For years, I've used WordPress to make things on the internet. Mostly, I've used the Thesis framework to make things easier. Late in 20121, the long-awaited major Thesis update arrived - Thesis 2.0. I love to have the latest and greatest, so I immediately downloaded and set up Thesis 2.0 on a development server.

What a disaster.

This article isn't about bashing Thesis 2.0.2 But when I realized how different Thesis 2.0 was from Thesis 1.8.x.... I had to take a step back. Learning the new software would've required a heavy investment. Not in money, of course - my developer's license paid for itself long ago. My cost would be time, something I simply don't have much to spare. Stepping back and thinking things over, I came to three choices.

  1. Suck it up and learn the very different and utterly undocumented Thesis 2.0.
  2. Finally get serious with the very popular Genesis framework.
  3. Branch out into static sites.

The third choice is ridiculous, of course. WordPress has been my automatic choice for every site I've built for several years. I never gave another tool a thought - WordPress was the choice. But I was facing a significant time investment for each of the three choices. No matter which way I went, it was going to be a pain in the ass.

Dynamic means slow

There are a thousand great reasons to use WordPress. But there are plenty of reasons not to use it. For starters, it's slow.3 That's a dangerous statement, but bear with me. Every time you view a page on a WordPress site, it makes various calls to the database. Sometimes it's a few calls, sometimes it's a lot. But it does this every time you visit a page. All those database calls add up, and can contribute to a page loading much slower than you would like.

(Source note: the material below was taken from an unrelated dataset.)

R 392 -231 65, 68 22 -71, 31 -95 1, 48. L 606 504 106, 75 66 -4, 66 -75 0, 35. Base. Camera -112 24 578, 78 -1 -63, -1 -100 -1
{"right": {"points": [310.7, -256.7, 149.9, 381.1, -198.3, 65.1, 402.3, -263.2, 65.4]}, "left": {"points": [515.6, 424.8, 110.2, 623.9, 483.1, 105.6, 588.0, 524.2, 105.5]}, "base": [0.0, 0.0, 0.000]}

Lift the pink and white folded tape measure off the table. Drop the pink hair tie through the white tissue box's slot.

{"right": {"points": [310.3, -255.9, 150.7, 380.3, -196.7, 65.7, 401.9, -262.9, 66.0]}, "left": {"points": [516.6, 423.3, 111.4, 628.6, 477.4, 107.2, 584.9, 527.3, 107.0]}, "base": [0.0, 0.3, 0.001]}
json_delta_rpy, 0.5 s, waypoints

Yes, there are caching options available. Every one of them is a pain in the ass. Some settings work on some servers, but break your site on other servers. Some settings make your site blazing fast if your server is set up in one way, but bring your site to it's knees if your server is slightly different. Good luck figuring out which is which. Then there are the server issues. All those database calls aren't free, and use plenty of server resources. An overloaded server means slower response times, and at worst, site outages.

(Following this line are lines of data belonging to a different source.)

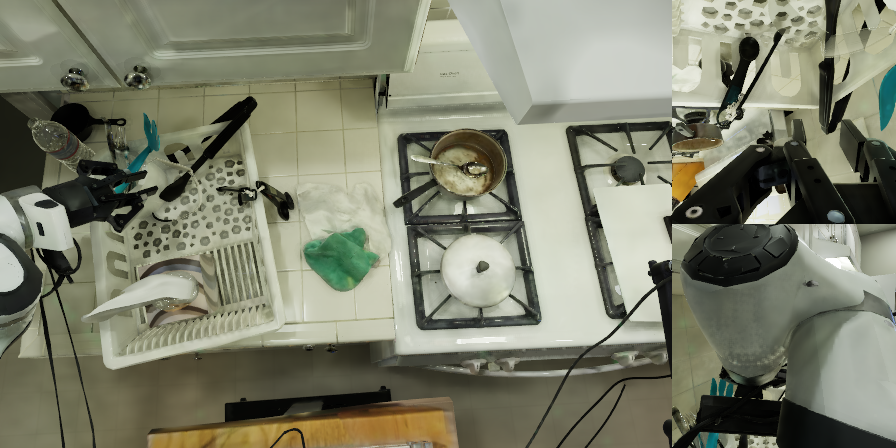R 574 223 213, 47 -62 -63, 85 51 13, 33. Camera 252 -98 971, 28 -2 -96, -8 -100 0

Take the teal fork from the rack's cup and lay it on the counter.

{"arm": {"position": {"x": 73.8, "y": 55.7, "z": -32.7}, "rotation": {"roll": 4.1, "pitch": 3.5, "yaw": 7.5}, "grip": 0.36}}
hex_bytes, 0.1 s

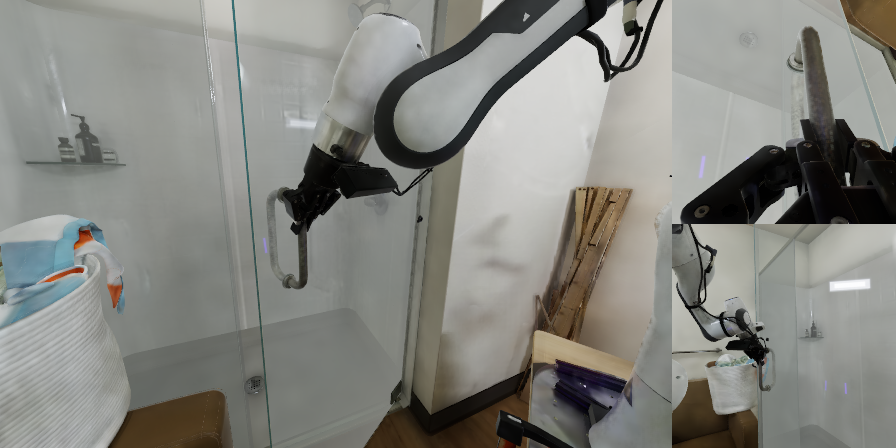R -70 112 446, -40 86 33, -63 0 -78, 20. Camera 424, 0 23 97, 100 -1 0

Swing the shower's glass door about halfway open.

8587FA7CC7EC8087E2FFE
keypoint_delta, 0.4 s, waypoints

If you have enough expertise, time, and patience, (or money,) you can absolutely make a blazing fast, super stable WordPress site. But you'll need to make sure you're on the right host. Make sure your server is set up just so. Make sure you have your caching plugin tuned correctly. Don't forget to use the proper framework. Praying helps, too.

Static means fast

Static sites are generated when you update them. The generators take theme files and a folder full of markdown files, chew them up, and spit out old fashioned HTML files. Yes, .html - not .php. Once the site is generated, your server only has to serve static files. The .html, the .css, and any images. No PHP logic. No database calls. No database. No caching plugins. All the logic is handled at the time you build or rebuild the site. When someone visits a page in your site, it just loads instantly.

It's not all roses and unicorns

Static sites are a pain in their own way. For one, you need to regenerate the site whenever you make a change. Usually that involves some sort of command line nerdery. Putting together a basic script can streamline the process, but that's just more nerdery.

Speed wins

My final choice wasn't all that hard. I didn't want to learn Thesis 2.0. I hated it.4 I will eventually figure out Genesis. But more than anything, I wanted speed. Nothing beats pure HTML if speed is your goal. Nothing. So this site is now built on the static site generator called Pelican.

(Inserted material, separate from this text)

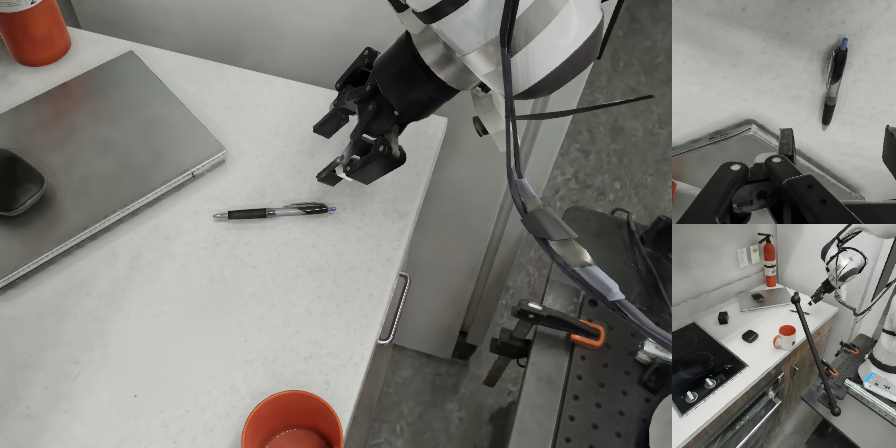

Why Pelican? I could have chosen Jekyll, Octopress, or plenty of similar tools. I chose Pelican because it uses Python, which I am slowly learning. That's it — the other choices may have been better. So far, though, Pelican has done the job perfectly.


  1. When I first started writing this, it read "last year." I procrastinate. 

  2. There are plenty of articles out there doing exactly that. You don't need another one. 

  3. Before anyone starts, I only host sites on a VPS. I do not use shared hosting for anything. 

  4. Supposedly Thesis 2.1 will change the world, etc. I haven't decided if I'm interested yet. (I wrote that in early 2013. I don't even know what version Thesis is on now. I don't care.)